Genocide fugitives

ICTR/NDAHIMANA – Sentenced to 25 years in jail for the massacre of Tutsi in Nyange Church

Ndahimana

Photo: Gregoire Ndahimana, Photo/file

Arusha, December 16, 2013 (FH) – The Appeals Chamber of the International Criminal Tribunal for Rwanda (ICTR) on Monday sentenced a former mayor to 25 years in jail for the massacre of Tutsis in a church during the 1994 genocide, whereas the lower court had given him only 15 years.

Grégoire Ndahimana, 60, was mayor of Kivumu, in the western prefecture of Kibuye, during the genocide. The five judges confirmed his conviction for genocide and extermination but with an increased form of responsibility.

The lower court had convicted Ndahimana for failing to sanction communal police who took part in the April 15, 1994 attack on Tutsis sheltering in Nyange Catholic church, which was situated in his commune. He was also convicted for his “tacit approval” of the church’s destruction the next day. The Nyange church was demolished with a bulldozer on April 16, burying alive some 2,000 Tutsis who were hiding there.

The Appeals Court found that Ndahimana indeed had a genocidal intention and acted in the context of a “joint criminal enterprise aimed at exterminating Tutsis from Kivumu commune”. Its decision stresses that Ndahimana and other local dignitaries shared a beer, apparently celebrating, after the destruction of the church.
After the appeals judgment was read out, the ex-mayor, who had been standing in court, collapsed into his wheelchair.
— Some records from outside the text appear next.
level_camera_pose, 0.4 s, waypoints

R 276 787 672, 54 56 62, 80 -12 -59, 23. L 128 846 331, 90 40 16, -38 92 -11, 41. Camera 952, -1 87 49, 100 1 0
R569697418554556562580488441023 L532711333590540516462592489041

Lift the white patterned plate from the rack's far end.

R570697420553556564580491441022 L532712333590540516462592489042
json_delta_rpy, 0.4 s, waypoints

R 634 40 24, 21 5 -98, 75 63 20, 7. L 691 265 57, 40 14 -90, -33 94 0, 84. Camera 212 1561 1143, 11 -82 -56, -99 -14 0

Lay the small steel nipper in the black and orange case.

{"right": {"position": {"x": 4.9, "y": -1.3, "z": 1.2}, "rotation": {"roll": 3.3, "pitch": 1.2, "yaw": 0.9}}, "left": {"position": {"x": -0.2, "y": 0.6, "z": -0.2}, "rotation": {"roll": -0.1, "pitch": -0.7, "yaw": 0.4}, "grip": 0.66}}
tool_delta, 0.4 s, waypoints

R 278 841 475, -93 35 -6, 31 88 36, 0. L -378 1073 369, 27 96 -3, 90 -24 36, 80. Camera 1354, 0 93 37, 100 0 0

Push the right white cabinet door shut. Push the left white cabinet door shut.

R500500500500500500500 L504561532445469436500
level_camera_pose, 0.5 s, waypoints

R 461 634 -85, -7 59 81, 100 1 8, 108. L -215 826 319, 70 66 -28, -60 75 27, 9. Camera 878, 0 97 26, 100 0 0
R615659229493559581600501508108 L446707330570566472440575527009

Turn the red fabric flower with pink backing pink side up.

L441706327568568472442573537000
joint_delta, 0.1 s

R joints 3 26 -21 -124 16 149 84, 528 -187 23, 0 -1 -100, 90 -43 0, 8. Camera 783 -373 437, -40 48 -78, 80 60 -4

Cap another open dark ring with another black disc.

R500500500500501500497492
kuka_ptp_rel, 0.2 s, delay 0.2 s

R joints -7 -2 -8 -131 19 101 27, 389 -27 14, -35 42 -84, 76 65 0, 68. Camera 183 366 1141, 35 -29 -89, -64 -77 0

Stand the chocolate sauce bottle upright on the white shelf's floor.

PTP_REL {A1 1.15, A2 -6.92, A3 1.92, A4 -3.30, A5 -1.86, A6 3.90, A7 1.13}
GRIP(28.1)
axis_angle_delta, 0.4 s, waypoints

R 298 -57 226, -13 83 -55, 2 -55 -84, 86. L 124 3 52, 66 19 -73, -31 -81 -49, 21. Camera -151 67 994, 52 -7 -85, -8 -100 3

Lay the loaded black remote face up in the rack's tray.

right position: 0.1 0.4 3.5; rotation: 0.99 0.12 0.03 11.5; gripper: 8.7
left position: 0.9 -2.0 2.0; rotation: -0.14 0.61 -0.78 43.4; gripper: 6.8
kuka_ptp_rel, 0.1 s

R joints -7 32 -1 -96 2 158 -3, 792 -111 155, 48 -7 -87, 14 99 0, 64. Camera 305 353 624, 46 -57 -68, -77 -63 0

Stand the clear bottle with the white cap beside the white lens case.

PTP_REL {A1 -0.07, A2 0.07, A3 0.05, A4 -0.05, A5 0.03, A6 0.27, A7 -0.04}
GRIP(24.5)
As for his wife, Esther, who was in the public gallery, she could not hold back her tears.

Ndahimana was arrested on August 10, 2009, in the eastern Democratic Republic of Congo, and transferred to the ICTR prison in Arusha, Tanzania, 11 days later. His trial opened on 6 September, 2010.

He is the third person to be convicted by the ICTR for the Nyange church massacre, after former parish priest Athanase Seromba and businessman Gaspard Kanyarukiga.
The ICTR has also indicted for the same events the ex-head of judicial police, Fulgence Kayishema, who is still on the run.

In Rwanda two Catholic priests, Edouard Nturiye and Jean-François Kayiranga were tried in connection with the Nyange church massacre and were acquitted. The driver of the bulldozer that destroyed the church, Anastase Nkinamubanzi, was sentenced in Rwanda to life imprisonment.

The role of the churches, especially the Catholic church, in the Rwandan genocide is still highly controversial. During the anti-Tutsi pogroms of 1959 and 1962 in Rwanda, the Tutsis who took refuge in churches were safe. So three decades later they fled in their tens of thousands to religious buildings, trying to escape their killers. This time, however, they mostly died there, blown apart by grenades, burned alive or crushed to death by bulldozers.